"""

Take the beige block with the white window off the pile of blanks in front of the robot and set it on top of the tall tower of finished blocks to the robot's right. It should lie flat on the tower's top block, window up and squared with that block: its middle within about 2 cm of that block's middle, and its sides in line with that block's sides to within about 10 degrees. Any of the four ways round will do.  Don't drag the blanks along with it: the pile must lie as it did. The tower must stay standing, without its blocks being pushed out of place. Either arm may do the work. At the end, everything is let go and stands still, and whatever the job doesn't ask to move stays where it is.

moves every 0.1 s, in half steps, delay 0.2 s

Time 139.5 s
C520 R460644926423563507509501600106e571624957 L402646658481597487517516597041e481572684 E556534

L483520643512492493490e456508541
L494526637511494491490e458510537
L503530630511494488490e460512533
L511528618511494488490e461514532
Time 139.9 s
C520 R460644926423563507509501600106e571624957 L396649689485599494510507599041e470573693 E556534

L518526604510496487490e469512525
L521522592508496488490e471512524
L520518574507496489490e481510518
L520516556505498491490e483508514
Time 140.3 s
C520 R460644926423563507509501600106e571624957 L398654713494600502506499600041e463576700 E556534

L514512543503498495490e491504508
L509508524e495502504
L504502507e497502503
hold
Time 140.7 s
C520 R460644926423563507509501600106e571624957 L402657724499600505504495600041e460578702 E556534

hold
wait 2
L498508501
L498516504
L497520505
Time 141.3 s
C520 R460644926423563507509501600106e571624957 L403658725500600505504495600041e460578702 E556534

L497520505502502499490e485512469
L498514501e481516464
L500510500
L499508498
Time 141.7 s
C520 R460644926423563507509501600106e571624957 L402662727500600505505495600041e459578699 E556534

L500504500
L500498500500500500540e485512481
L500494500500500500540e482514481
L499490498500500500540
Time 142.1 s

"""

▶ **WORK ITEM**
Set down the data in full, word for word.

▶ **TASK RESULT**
Take the beige block with the white window off the pile of blanks in front of the robot and set it on top of the tall tower of finished blocks to the robot's right. It should lie flat on the tower's top block, window up and squared with that block: its middle within about 2 cm of that block's middle, and its sides in line with that block's sides to within about 10 degrees. Any of the four ways round will do.  Don't drag the blanks along with it: the pile must lie as it did. The tower must stay standing, without its blocks being pushed out of place. Either arm may do the work. At the end, everything is let go and stands still, and whatever the job doesn't ask to move stays where it is.

moves every 0.1 s, in half steps, delay 0.2 s

Time 139.5 s
C520 R460644926423563507509501600106e571624957 L402646658481597487517516597041e481572684 E556534

L483520643512492493490e456508541
L494526637511494491490e458510537
L503530630511494488490e460512533
L511528618511494488490e461514532
Time 139.9 s
C520 R460644926423563507509501600106e571624957 L396649689485599494510507599041e470573693 E556534

L518526604510496487490e469512525
L521522592508496488490e471512524
L520518574507496489490e481510518
L520516556505498491490e483508514
Time 140.3 s
C520 R460644926423563507509501600106e571624957 L398654713494600502506499600041e463576700 E556534

L514512543503498495490e491504508
L509508524e495502504
L504502507e497502503
hold
Time 140.7 s
C520 R460644926423563507509501600106e571624957 L402657724499600505504495600041e460578702 E556534

hold
wait 2
L498508501
L498516504
L497520505
Time 141.3 s
C520 R460644926423563507509501600106e571624957 L403658725500600505504495600041e460578702 E556534

L497520505502502499490e485512469
L498514501e481516464
L500510500
L499508498
Time 141.7 s
C520 R460644926423563507509501600106e571624957 L402662727500600505505495600041e459578699 E556534

L500504500
L500498500500500500540e485512481
L500494500500500500540e482514481
L499490498500500500540
Time 142.1 s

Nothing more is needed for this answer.